I saw tent cities filled with farmers and their families whose land was rimmed by cluster bombs, making it impossible to stay on their land. I was awed, overwhelmed, and determined to return home to lobby my government to provide them with civilian compensation such as 9/11 families had received.
At the airport on our arrival back home we were met by those who had walked from Washington, D.C. to New York City and thus began the process of forming our Peaceful Tomorrows group.
I’ve traveled to Japan to be the keynote speaker at two conventions, one in Fukuoka and the other in Hiroshima around the week of August 6th, the anniversary of that city’s devastating annihilation by the atomic bomb in 1945. I met Hibakusha (survivors of that bombing) and was inspired by their dedication to the cause of removing all nuclear weapons from our planet. Their voices and actions continue to motivate me and my work.
In the United States, I’ve traveled around the country talking to people about my wish to turn the crime of 9/11 into an opportunity to redirect our efforts towards more peaceful solutions rather than war.

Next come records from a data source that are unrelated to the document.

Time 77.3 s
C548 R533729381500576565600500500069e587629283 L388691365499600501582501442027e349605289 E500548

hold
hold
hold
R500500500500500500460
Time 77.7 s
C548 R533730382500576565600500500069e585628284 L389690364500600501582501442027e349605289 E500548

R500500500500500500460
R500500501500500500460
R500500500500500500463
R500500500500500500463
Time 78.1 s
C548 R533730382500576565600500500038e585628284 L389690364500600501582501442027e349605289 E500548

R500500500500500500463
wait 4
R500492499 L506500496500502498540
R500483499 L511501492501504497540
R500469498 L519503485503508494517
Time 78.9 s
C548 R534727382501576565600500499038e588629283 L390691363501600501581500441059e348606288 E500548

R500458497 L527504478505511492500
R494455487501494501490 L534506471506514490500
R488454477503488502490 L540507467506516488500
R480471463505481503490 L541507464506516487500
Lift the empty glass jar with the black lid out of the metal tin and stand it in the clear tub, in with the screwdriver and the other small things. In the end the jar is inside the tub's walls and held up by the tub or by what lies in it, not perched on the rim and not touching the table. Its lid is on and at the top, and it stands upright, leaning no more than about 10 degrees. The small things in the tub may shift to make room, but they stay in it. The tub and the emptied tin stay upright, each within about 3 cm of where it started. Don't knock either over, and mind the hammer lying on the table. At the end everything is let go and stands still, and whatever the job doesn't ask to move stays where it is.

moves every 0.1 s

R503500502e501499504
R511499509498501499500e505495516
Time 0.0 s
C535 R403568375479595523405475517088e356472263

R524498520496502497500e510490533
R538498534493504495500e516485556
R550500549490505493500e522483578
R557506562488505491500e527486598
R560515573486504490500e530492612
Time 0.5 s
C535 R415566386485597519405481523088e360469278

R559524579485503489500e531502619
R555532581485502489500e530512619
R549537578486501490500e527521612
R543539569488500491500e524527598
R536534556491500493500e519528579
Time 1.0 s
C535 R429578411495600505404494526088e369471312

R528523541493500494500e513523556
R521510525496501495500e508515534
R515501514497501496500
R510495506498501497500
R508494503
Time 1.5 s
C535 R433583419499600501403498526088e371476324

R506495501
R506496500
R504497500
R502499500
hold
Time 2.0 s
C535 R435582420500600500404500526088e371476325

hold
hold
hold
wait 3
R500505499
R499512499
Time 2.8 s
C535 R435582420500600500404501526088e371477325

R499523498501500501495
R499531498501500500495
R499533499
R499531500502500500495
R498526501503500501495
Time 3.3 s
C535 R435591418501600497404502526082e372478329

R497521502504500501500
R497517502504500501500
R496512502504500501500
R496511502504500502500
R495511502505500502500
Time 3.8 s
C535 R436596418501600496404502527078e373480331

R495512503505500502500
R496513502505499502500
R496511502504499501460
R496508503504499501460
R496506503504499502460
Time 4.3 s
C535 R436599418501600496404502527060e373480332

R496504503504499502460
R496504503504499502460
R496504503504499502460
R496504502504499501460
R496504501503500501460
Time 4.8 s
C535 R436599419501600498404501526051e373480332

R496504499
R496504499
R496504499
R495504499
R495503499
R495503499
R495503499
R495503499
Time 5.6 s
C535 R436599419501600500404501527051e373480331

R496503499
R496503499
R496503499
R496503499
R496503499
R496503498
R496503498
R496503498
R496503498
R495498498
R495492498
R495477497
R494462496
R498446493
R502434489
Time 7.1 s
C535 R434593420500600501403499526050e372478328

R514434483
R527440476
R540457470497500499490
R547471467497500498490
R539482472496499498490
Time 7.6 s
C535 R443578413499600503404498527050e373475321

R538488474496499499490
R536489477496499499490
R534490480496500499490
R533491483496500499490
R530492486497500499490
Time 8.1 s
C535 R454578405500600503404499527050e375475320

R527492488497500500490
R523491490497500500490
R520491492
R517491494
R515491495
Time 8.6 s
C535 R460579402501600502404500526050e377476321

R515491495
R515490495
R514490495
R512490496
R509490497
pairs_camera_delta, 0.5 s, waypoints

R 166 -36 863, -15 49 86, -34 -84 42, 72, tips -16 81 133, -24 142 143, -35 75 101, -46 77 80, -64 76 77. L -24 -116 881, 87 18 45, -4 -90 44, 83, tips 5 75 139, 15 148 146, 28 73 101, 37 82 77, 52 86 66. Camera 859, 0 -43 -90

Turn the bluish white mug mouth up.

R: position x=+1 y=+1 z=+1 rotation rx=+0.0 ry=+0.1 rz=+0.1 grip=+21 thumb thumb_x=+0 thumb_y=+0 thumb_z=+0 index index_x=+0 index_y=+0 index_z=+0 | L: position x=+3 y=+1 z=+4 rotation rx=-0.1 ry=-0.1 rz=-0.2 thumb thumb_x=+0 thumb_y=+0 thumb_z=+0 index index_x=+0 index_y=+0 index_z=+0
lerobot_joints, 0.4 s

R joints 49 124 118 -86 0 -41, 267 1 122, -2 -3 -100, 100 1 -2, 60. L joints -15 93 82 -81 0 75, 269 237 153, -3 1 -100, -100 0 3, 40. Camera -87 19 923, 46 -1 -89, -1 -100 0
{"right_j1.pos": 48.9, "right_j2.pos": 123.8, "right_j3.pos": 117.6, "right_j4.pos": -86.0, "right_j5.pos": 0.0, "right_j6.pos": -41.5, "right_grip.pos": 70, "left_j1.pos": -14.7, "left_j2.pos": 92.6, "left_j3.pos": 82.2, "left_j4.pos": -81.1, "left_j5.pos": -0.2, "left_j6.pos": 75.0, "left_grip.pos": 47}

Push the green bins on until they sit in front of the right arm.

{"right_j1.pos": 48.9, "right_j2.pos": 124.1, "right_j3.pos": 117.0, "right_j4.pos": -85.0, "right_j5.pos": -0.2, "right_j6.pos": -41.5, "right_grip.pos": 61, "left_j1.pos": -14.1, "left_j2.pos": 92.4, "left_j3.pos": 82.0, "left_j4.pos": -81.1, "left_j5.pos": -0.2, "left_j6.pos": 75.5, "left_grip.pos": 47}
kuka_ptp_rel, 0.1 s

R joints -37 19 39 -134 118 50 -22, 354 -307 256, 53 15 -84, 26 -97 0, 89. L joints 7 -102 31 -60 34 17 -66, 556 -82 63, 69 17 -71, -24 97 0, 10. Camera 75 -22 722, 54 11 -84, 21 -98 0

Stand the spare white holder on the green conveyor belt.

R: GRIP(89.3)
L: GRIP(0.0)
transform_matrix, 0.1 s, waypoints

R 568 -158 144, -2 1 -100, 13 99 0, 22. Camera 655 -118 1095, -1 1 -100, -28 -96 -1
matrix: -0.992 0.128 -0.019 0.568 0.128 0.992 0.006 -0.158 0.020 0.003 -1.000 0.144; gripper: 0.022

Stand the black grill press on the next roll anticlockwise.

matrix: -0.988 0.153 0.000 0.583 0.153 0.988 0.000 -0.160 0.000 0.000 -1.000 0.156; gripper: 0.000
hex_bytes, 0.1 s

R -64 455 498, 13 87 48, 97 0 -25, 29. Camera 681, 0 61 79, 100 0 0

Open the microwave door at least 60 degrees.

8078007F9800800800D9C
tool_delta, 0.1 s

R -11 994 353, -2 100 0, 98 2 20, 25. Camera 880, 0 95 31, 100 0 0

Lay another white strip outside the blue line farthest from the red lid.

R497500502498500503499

I’ve met with so many people who understood and agreed with me, and with others who thought I was naïve. But I needed to say and do what I felt and hope that someday the world would agree with me.
For me, the beauty and significance of Peaceful Tomorrows is this: that there are people who lost someone they loved to violence, and did not respond to that loss seeking revenge but rather turned their grief into a force for peace. I have met people from around the world who have experienced the loss I have and are actively spreading this message. They are the Japanese Hibakusha, the Palestinian/Israeli Parents Circle, Families of the London subway bombings, of the Bali bombings, of a group of Guernica/Dresden survivors, and so many others. They continue to inspire me and give me hope for peaceful tomorrows.